Oregon’s attempt to establish a network of marine reserves—an excellent idea — appears to have sorta belly-flopped. Instead of the 20 marine protected areas proposed by conservationists, the state’s Ocean Policy Advisory Council is recommending just two.
Unfortunately, two does not a network make. That’s a shame because it’s a network of reserves that yields the most meaningful environmental and economic benefits. Networks of reserves, where fishing is prohibited, allow fish stocks to thrive. That’s obviously a benefit for the ocean ecosystem, but it’s also a benefit for the fishing industry. The evidence on this matter is, in fact, pretty solid: setting aside no-fishing areas can actually increase fishing yields. When fish populations have core places to sustain them, they end up being more plentiful both inside and outside the protected areas.
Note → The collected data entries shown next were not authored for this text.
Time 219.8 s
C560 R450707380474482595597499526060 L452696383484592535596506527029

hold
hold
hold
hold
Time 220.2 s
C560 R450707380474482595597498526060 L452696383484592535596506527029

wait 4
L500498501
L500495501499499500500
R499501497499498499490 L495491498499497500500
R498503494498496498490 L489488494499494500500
It’s good stuff, or it ought to be. But good ideas can run afoul of bad politics. As the Oregonian editorial board put it:
Marine biologists have convinced environmentalists, politicians, government regulators and newspaper editorial boards. In Oregon, though, scientists have failed to convince the commercial fishing industry and vocal parts of the communities supported by it.
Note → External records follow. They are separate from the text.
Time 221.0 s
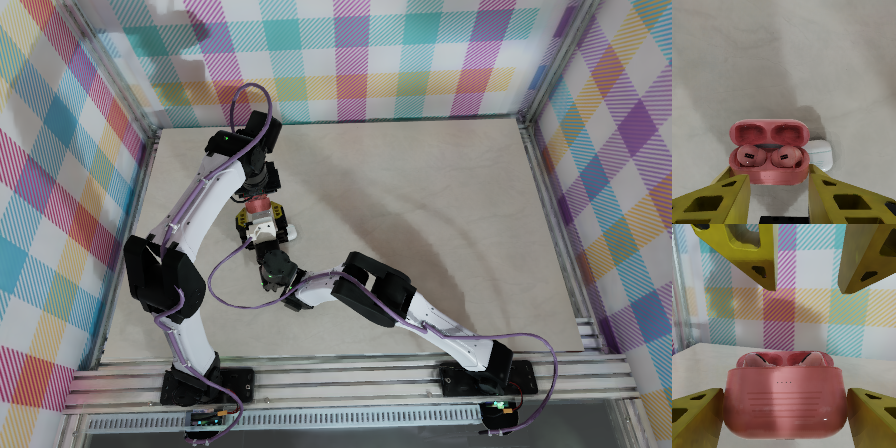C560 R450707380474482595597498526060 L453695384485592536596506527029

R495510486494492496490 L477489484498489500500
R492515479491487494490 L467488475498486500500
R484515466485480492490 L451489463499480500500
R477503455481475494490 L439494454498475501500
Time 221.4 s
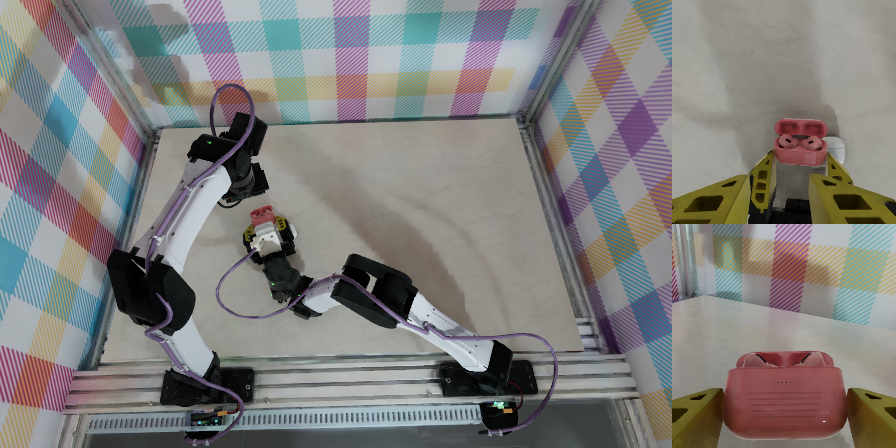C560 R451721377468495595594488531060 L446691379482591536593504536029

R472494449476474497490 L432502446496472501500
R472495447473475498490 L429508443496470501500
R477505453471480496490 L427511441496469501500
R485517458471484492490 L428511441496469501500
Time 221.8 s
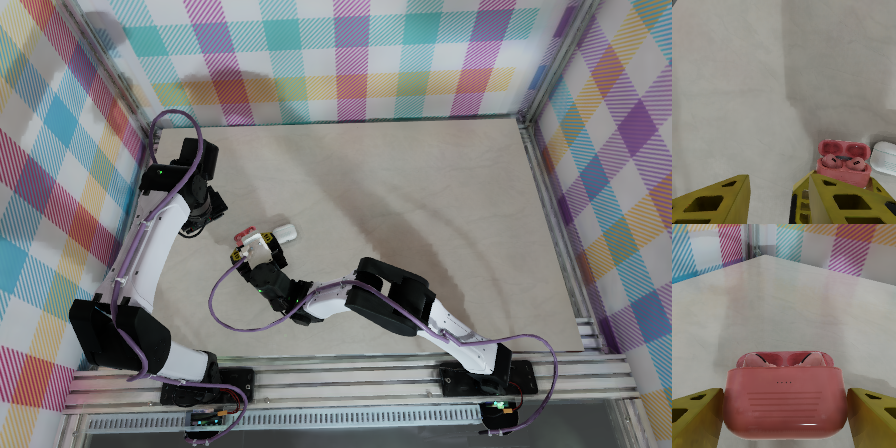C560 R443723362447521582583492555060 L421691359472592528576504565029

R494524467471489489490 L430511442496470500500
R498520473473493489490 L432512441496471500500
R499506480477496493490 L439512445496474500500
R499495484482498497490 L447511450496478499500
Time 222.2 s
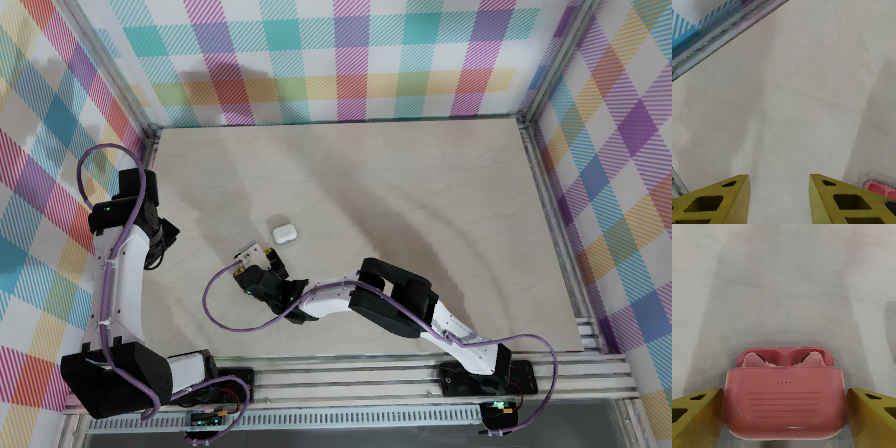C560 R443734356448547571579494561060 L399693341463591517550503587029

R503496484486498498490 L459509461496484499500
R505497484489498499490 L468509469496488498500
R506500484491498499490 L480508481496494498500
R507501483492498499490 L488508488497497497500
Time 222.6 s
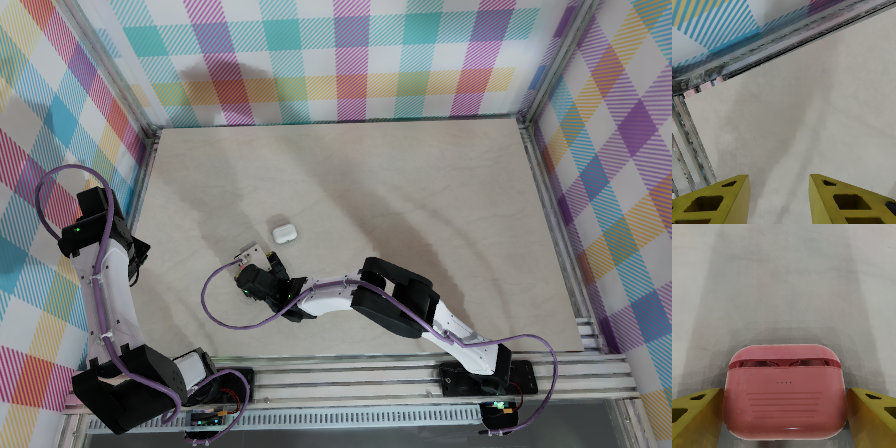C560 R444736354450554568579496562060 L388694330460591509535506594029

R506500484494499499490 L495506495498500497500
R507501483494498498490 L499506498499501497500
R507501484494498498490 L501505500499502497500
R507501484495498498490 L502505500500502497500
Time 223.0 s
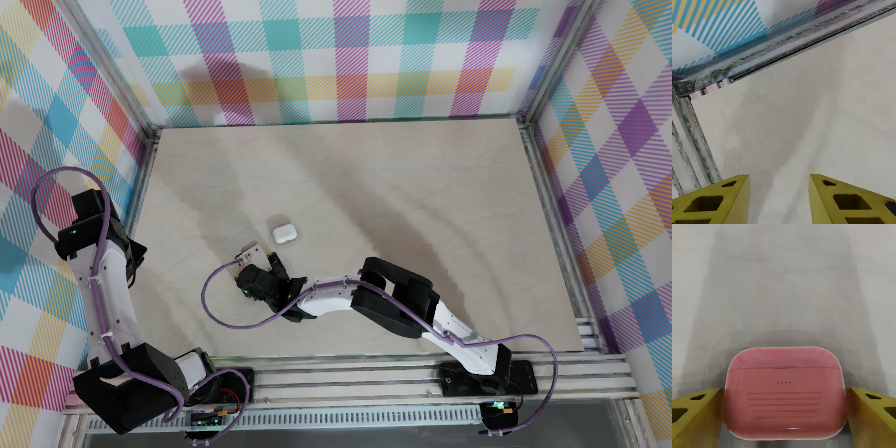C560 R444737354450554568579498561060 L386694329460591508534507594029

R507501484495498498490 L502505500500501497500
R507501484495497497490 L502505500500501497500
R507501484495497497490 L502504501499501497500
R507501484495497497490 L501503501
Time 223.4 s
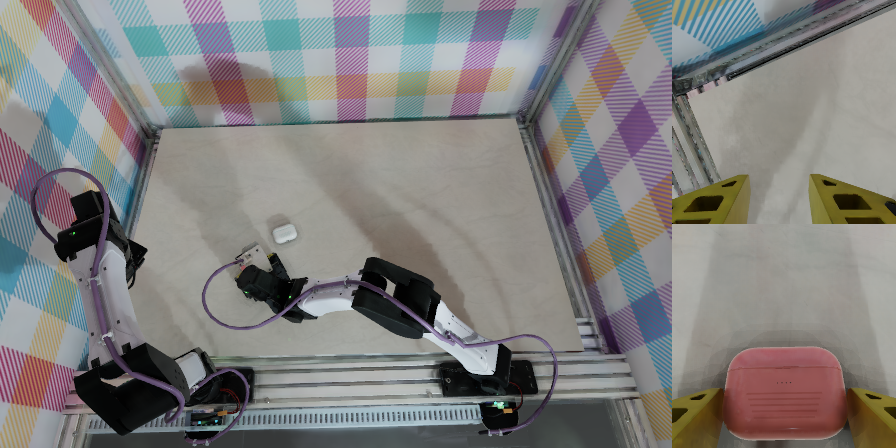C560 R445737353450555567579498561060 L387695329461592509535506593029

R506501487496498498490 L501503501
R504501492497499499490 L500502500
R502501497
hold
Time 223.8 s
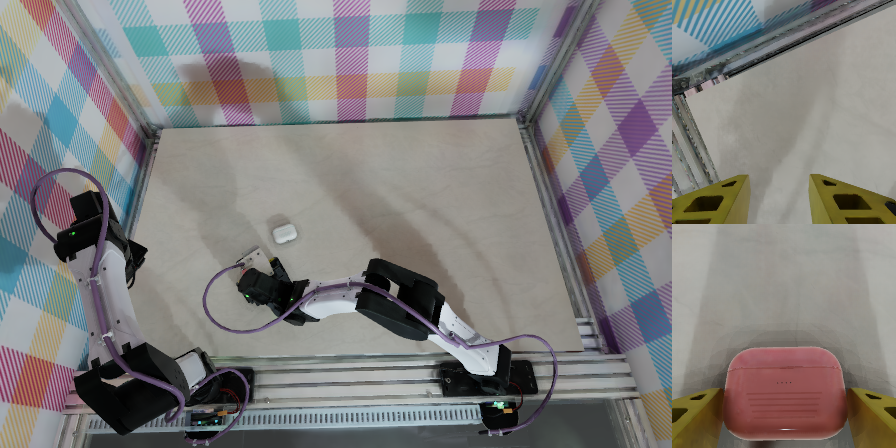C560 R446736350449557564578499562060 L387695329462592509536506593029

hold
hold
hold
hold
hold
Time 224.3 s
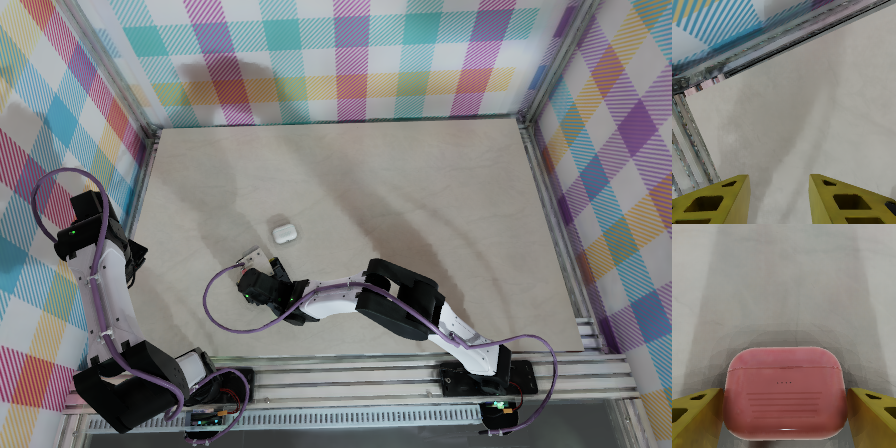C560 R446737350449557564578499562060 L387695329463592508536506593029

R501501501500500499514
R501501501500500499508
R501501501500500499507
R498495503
…Oregon communities along the coast, already leery of marine reserves after an earlier such attempt when John Kitzhaber was governor, became inflamed with opposition to Kulongoski’s idea during months of public discussion of it.
It really may be that is was mainly a batch of especially vocal and influential folks who weren’t convinced.
Find this article interesting? Support more research like this with a gift!
A November 2007 public opinion poll by Grove Insight found that 70 percent of Oregonians, and 58 percent of coastal communities, support marine reserves. Another poll from July 2008 again found 70 percent support across the state and 67 percent support along the coast.
A bummed-out editorial in the Eugene Register-Guard lays out what should happen next:
…the most realistic option for Kulongoski is to accept the council’s recommendations and to strive in what promises to be a highly problematic budgetary environment to find the funding for enforcement, as well as the monitoring and research, of the pilot reserve system.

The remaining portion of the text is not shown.